Doku kapaklarının imalatında önemli ilerlemeler kaydedildi. 20 yıl öncesine göre kapaklar çok daha dayanıklı. Artık, 55 - 60 yaşın üstündeki kişilere takılan doku veya metal kapak arasında, ikinci bir ameliyat ihtiyacı açısından bir fark yok. Lakin, pıhtı önleyici tedavi göz önüne alındığında, bu hasta grubunda çoğu zaman doku kapağı tercih ediliyor.
Mitral kapak onarımı
Son 30 yıl içinde geliştirilen yöntemlerle artık iyi kapanmayan mitral kapaklarının çoğu değiştirilmiyor, onarılıyor. İyi onarılan kapak, doku kapağından da, metal kapaktan da kat be kat daha iyi. Tamirin kolay olup olmadığı, ne denli başarılı olacağı kapağın neden bozulduğuna, tahribatın nedenine ve ciddiyetine bağlı. Şayet mitral kapağı, çoğunlukla gelişmemiş ülkelerde görüldüğü gibi, ateşli romatizma sonucu kalınlaşıp, büzüşmüşse tamiri pek başarılı olmuyor. Buna karşılık, gelişmiş ve gelişmekte olan bir çok ülkede olduğu gibi, Türkiye’de de romatizmaya bağlı kapak problemeri azalırken, onarılmaya daha uygun diğer kapak hastalıkları artıyor. Kapak yaprakçıklarının dokusunun bozulmasına, kapakları tutan ince ipliklerin kopmasına veya kapak kasasının genişlemesine yol açan hastalıklarda kapak onarımı başarılı sonuçlar doğuruyor.
Mitral kapak onarımı ameliyatı kapak değiştirmeye göre daha az risklidir. Uygun hastalarda, göğüs tamamiyle açılmadan 7 - 8 santimetrelik bir kesi ile veya ince borular aracılığıyla robat yardımıyla yapılabilmektedir.

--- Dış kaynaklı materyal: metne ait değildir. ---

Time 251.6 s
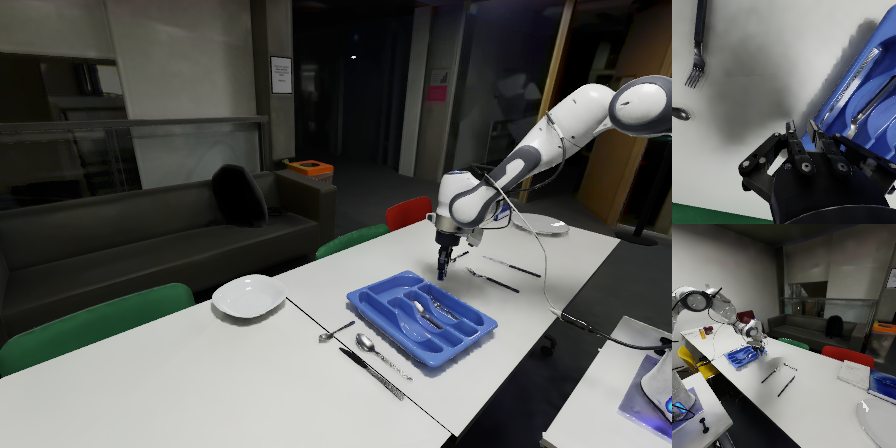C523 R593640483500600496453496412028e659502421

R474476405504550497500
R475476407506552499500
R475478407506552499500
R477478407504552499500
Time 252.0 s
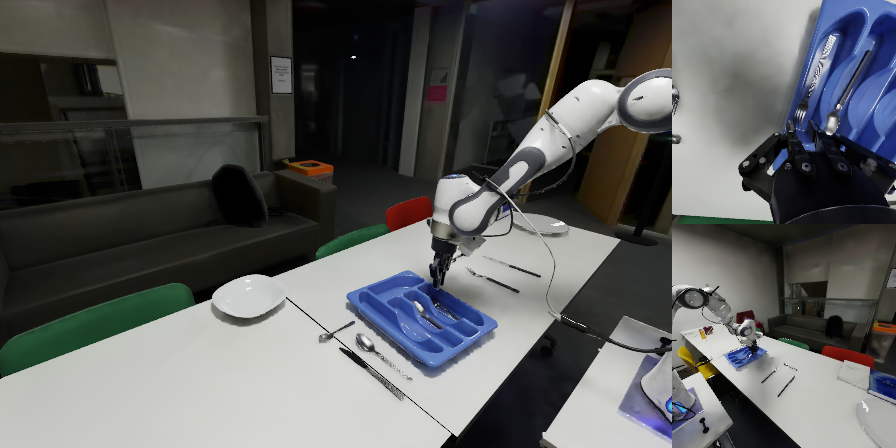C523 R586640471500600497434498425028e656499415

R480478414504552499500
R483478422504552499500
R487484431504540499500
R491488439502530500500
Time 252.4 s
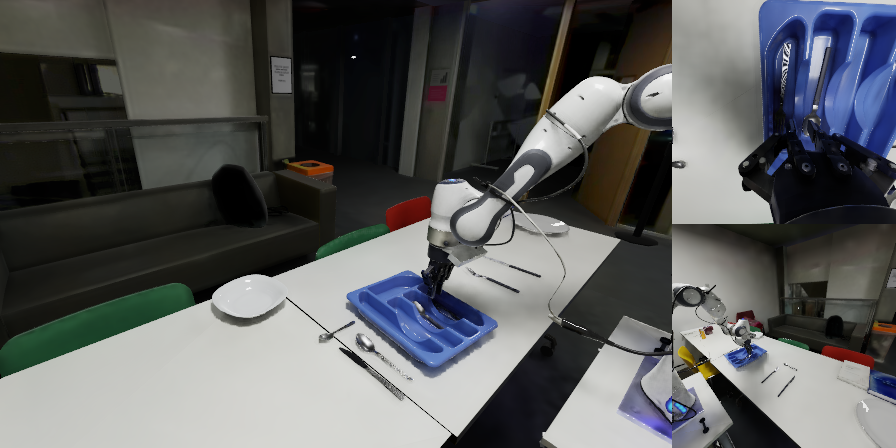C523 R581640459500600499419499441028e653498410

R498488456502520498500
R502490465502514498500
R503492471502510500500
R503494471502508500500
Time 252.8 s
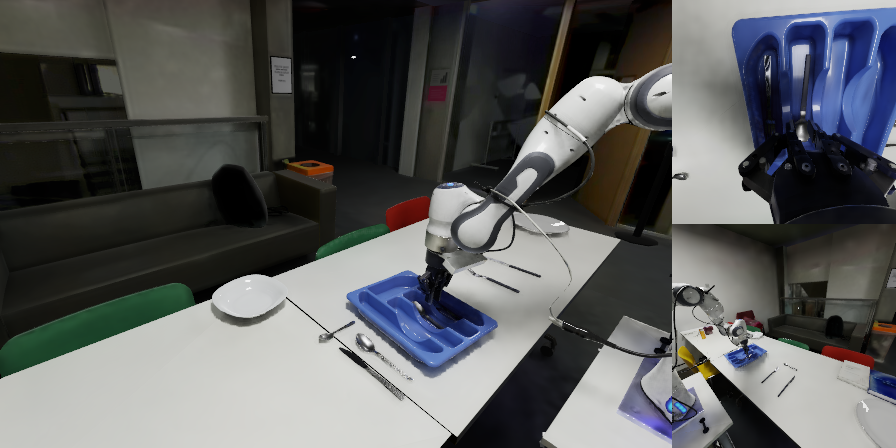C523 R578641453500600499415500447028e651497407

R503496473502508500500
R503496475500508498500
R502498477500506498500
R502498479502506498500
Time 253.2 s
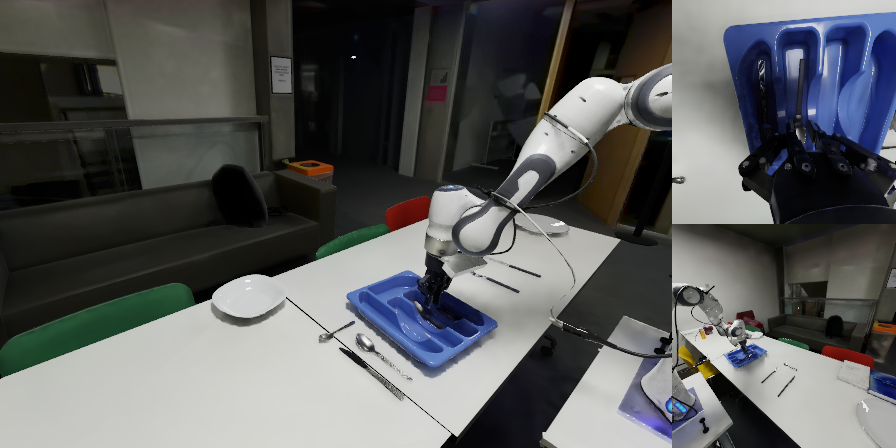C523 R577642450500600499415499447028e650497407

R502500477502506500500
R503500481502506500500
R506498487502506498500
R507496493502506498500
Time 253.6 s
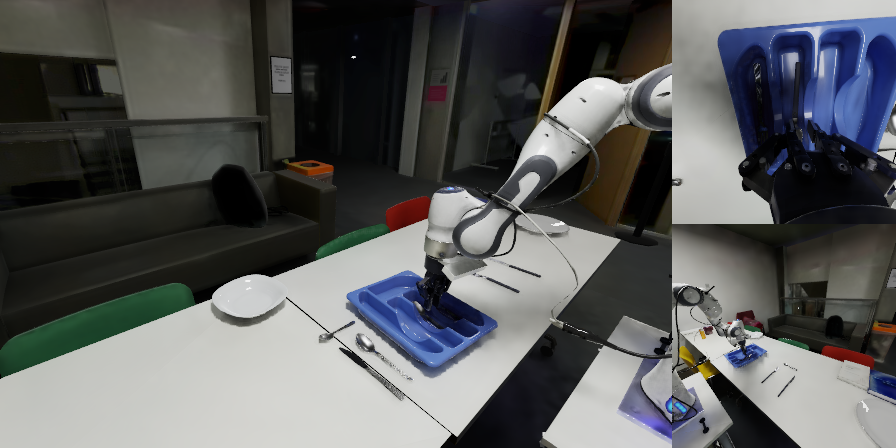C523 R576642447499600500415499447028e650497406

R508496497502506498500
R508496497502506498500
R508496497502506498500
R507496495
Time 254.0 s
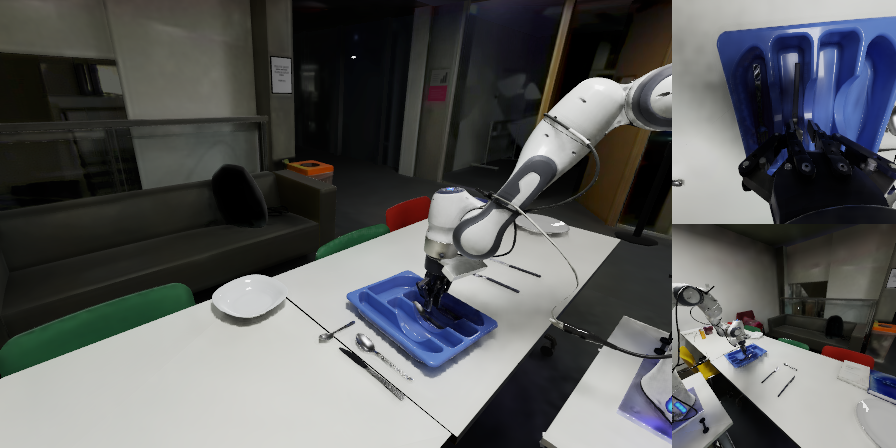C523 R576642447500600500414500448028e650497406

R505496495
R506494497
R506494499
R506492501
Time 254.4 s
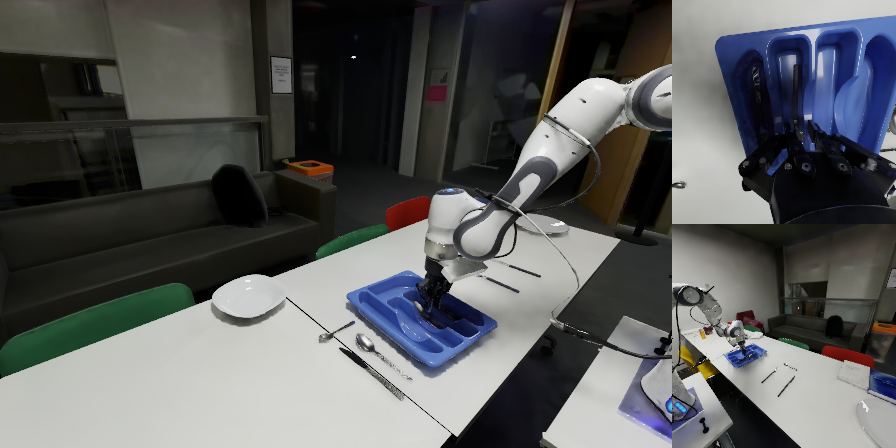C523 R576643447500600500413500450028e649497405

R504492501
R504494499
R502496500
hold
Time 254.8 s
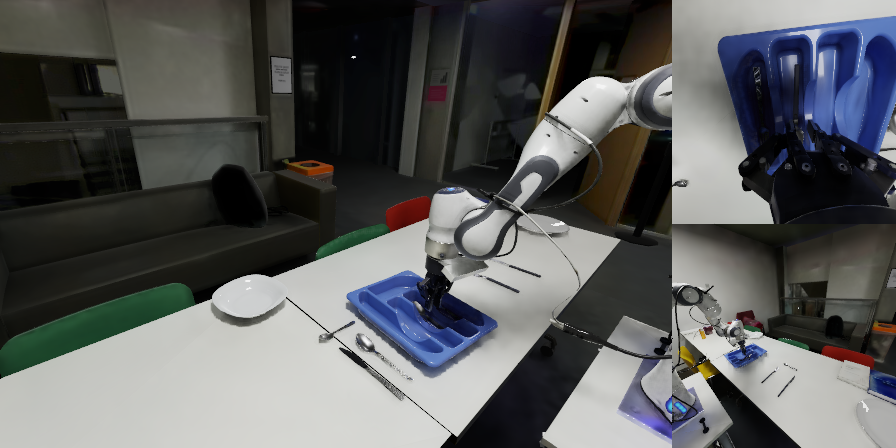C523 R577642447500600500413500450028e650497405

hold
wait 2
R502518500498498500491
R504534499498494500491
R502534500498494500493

Onarım ameliyatından sonra iyileşme daha hızlı olur. Bunun yanı sıra, uzun dönemde, yapay kapaklı hastalara göre infeksiyon, pıhtı oluşma, kapağın bozulma riskleri daha düşüktür. Tekrar ameliyat olma ihtiyacı daha azdır. ABD’nin ünlü bir kalp merkezinin 10 yıl önce yayımlanan sonuçları bu görüşleri destekliyor. Mitral tamiri ameliyatı geçiren 1072 hastanın üçü kaybedilmiş, yani ameliyatın ölüm riski binde 3’den az veya yüzde 0,3. 10 yıl sonra, yüz hastadan sadece 7’sinde yeniden kapak ameliyatı yapma ihtiyacı doğmuş.
Kime ameliyat yapılmalı?
Mitral kapak iyi kapanmıyorsa, geriye kaçan kan çoksa, hemen ameliyat gerekmeyebilir. Ama nefes darlığı, çarpıntı, çabuk yorulma gibi şikâyetler ortaya çıkmışsa bir an önce bir kardiyoloğa başvurup ameliyat gerekli mi diye araştırmak gerekir. Hiç bir şikayet olmasa da, ağır mitral yetmezliğinin sol karıncığı yorup büyüteceği unutulmamalıdır. Bu yorgunluk kendini kolay belli etmeyebilir. Bu nedenlerle hastalar belli aralıklarla doktorları tarafından ekokardiyografi yapılarak izlenmelidirler. Gerektiğinde, hiç bir şikayetleri olmasa da ameliyat kararı verilebilir. Bu karar verildiğinde önce mitral kapak onarılabilir mi diye düşünülmeli, bu konuda uzmanlaşmış kalp cerrahlarına ve merkezlerine danışılmalıdır.
Son yıllarda, mitral kapağın kateter yoluyla onarım yöntemleri araştırılıyor. Bu alandaki ilerlemelerden başka bir yazıda söz edeceğim.